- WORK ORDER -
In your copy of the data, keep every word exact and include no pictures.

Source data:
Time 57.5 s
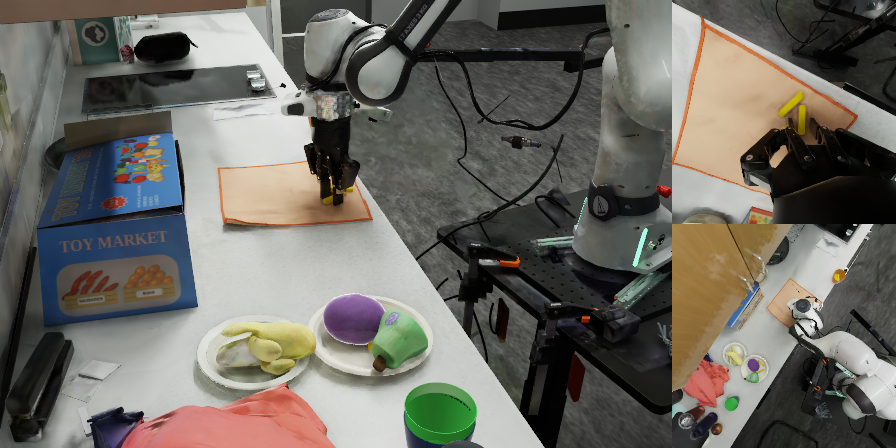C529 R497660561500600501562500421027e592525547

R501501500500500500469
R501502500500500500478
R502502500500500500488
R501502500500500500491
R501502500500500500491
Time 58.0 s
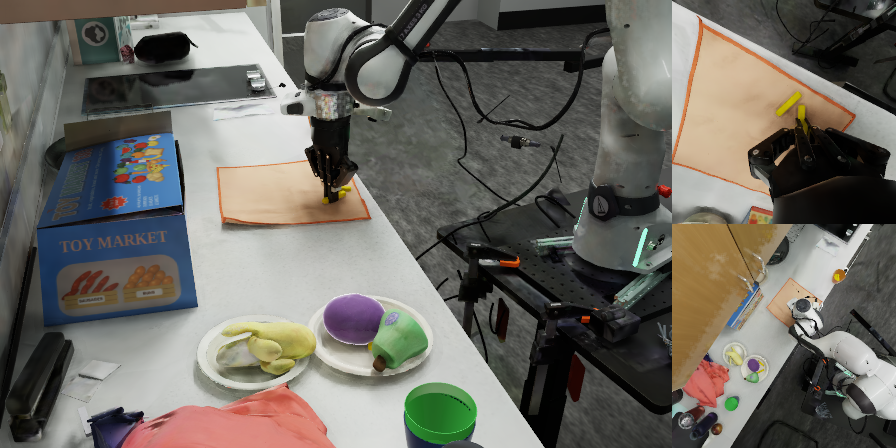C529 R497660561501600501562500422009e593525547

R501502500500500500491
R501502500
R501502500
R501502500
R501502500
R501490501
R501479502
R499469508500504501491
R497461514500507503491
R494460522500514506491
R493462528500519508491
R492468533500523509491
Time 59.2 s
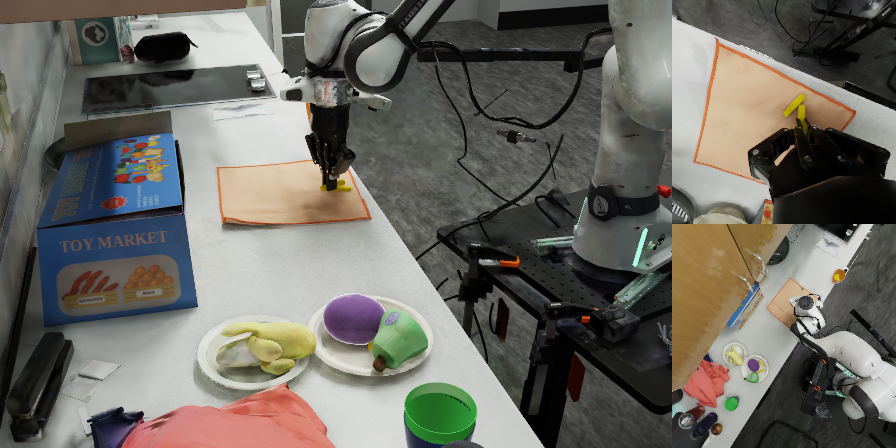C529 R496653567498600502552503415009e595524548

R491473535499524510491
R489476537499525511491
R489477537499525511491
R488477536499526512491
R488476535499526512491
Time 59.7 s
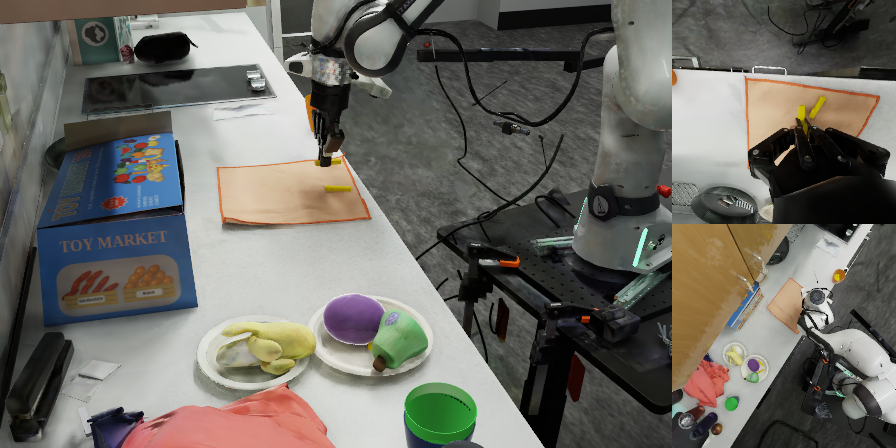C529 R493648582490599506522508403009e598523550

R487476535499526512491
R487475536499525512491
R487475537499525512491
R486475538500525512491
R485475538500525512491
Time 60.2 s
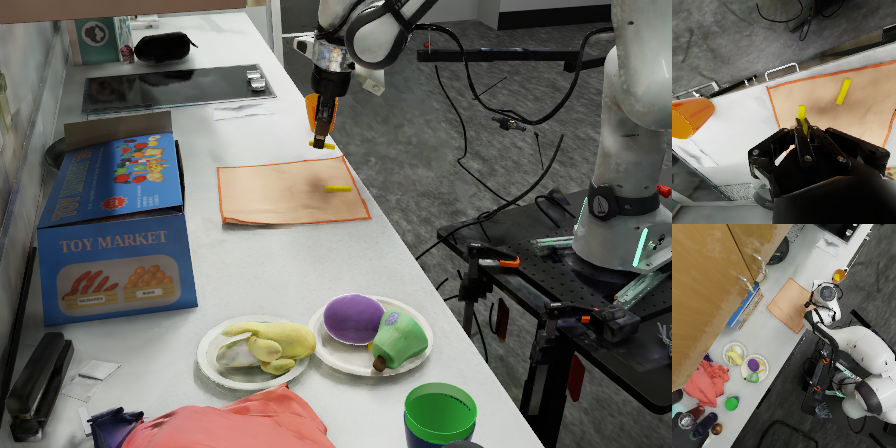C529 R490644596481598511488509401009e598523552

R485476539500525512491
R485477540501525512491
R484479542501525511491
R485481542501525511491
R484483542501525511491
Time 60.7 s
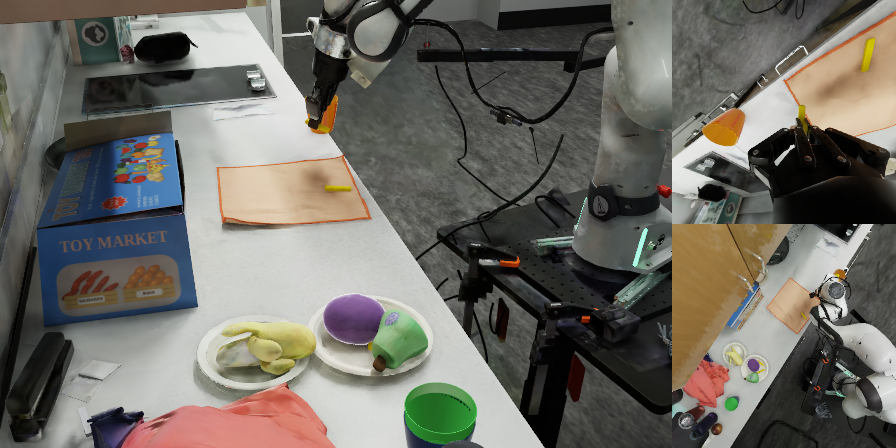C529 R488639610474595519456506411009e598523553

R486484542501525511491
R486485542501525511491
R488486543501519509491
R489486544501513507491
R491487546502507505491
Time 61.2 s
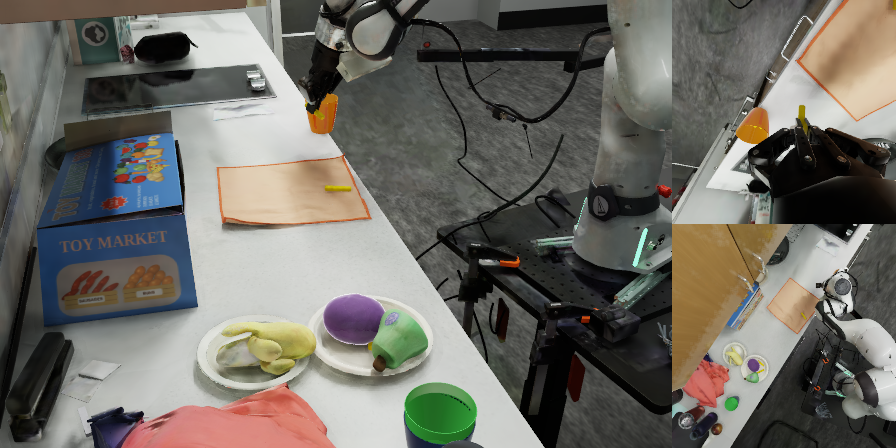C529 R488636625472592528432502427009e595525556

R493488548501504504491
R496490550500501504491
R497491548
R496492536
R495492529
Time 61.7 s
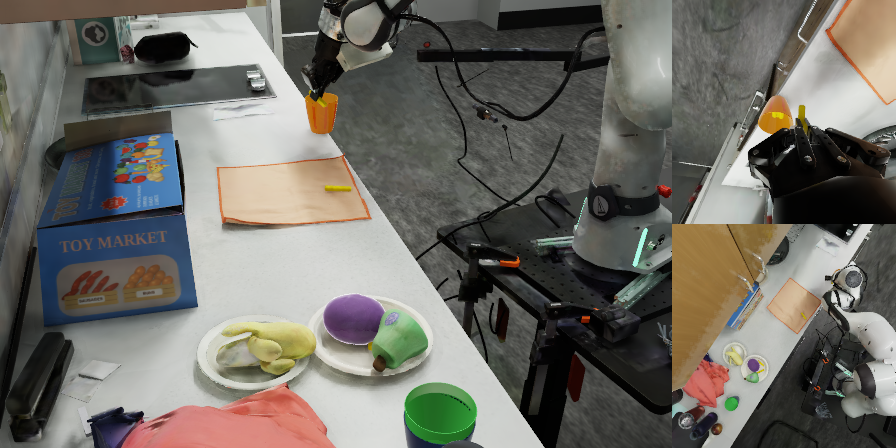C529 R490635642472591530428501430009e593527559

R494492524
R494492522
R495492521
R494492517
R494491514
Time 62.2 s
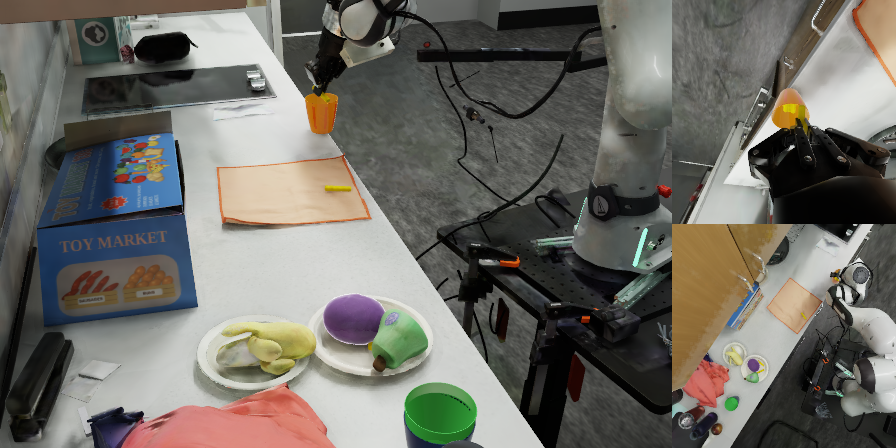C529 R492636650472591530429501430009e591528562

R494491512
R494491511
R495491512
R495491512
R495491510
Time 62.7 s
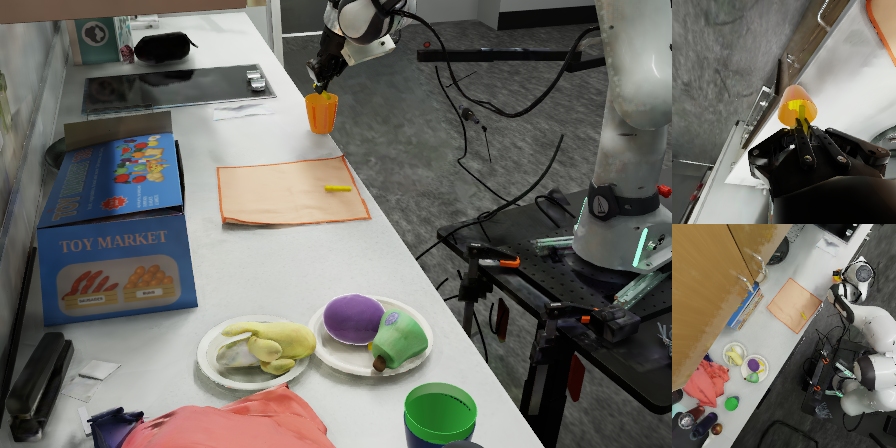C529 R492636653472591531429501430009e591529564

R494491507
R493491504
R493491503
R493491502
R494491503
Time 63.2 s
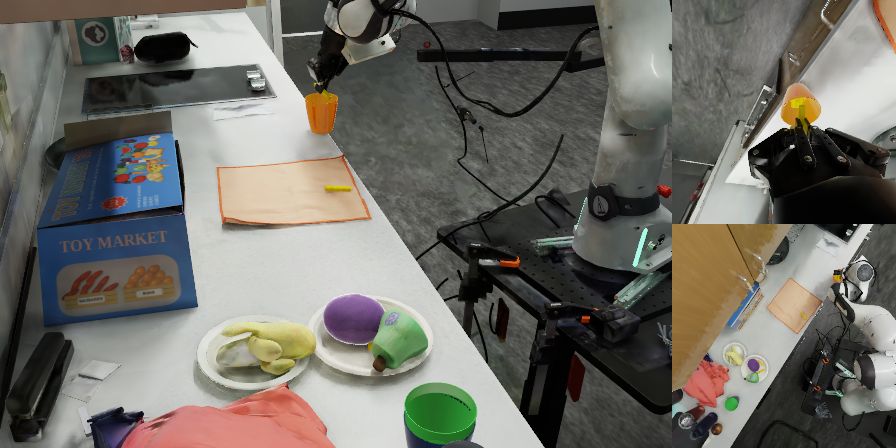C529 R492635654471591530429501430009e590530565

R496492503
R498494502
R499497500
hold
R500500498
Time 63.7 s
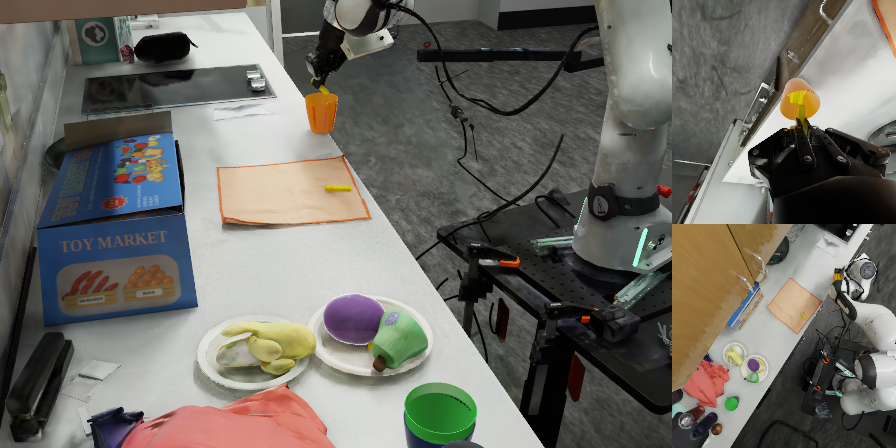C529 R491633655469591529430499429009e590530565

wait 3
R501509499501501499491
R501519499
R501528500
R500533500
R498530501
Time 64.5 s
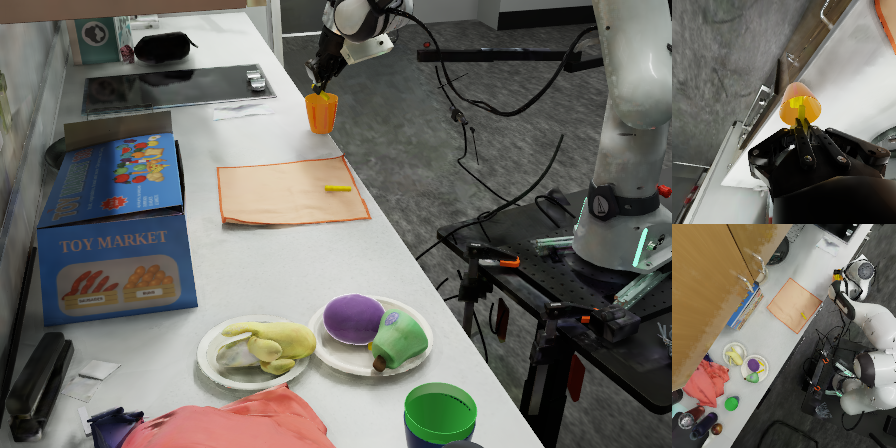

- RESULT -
Time 57.5 s
C529 R497660561500600501562500421027e592525547

R501501500500500500469
R501502500500500500478
R502502500500500500488
R501502500500500500491
R501502500500500500491
Time 58.0 s
C529 R497660561501600501562500422009e593525547

R501502500500500500491
R501502500
R501502500
R501502500
R501502500
R501490501
R501479502
R499469508500504501491
R497461514500507503491
R494460522500514506491
R493462528500519508491
R492468533500523509491
Time 59.2 s
C529 R496653567498600502552503415009e595524548

R491473535499524510491
R489476537499525511491
R489477537499525511491
R488477536499526512491
R488476535499526512491
Time 59.7 s
C529 R493648582490599506522508403009e598523550

R487476535499526512491
R487475536499525512491
R487475537499525512491
R486475538500525512491
R485475538500525512491
Time 60.2 s
C529 R490644596481598511488509401009e598523552

R485476539500525512491
R485477540501525512491
R484479542501525511491
R485481542501525511491
R484483542501525511491
Time 60.7 s
C529 R488639610474595519456506411009e598523553

R486484542501525511491
R486485542501525511491
R488486543501519509491
R489486544501513507491
R491487546502507505491
Time 61.2 s
C529 R488636625472592528432502427009e595525556

R493488548501504504491
R496490550500501504491
R497491548
R496492536
R495492529
Time 61.7 s
C529 R490635642472591530428501430009e593527559

R494492524
R494492522
R495492521
R494492517
R494491514
Time 62.2 s
C529 R492636650472591530429501430009e591528562

R494491512
R494491511
R495491512
R495491512
R495491510
Time 62.7 s
C529 R492636653472591531429501430009e591529564

R494491507
R493491504
R493491503
R493491502
R494491503
Time 63.2 s
C529 R492635654471591530429501430009e590530565

R496492503
R498494502
R499497500
hold
R500500498
Time 63.7 s
C529 R491633655469591529430499429009e590530565

wait 3
R501509499501501499491
R501519499
R501528500
R500533500
R498530501
Time 64.5 s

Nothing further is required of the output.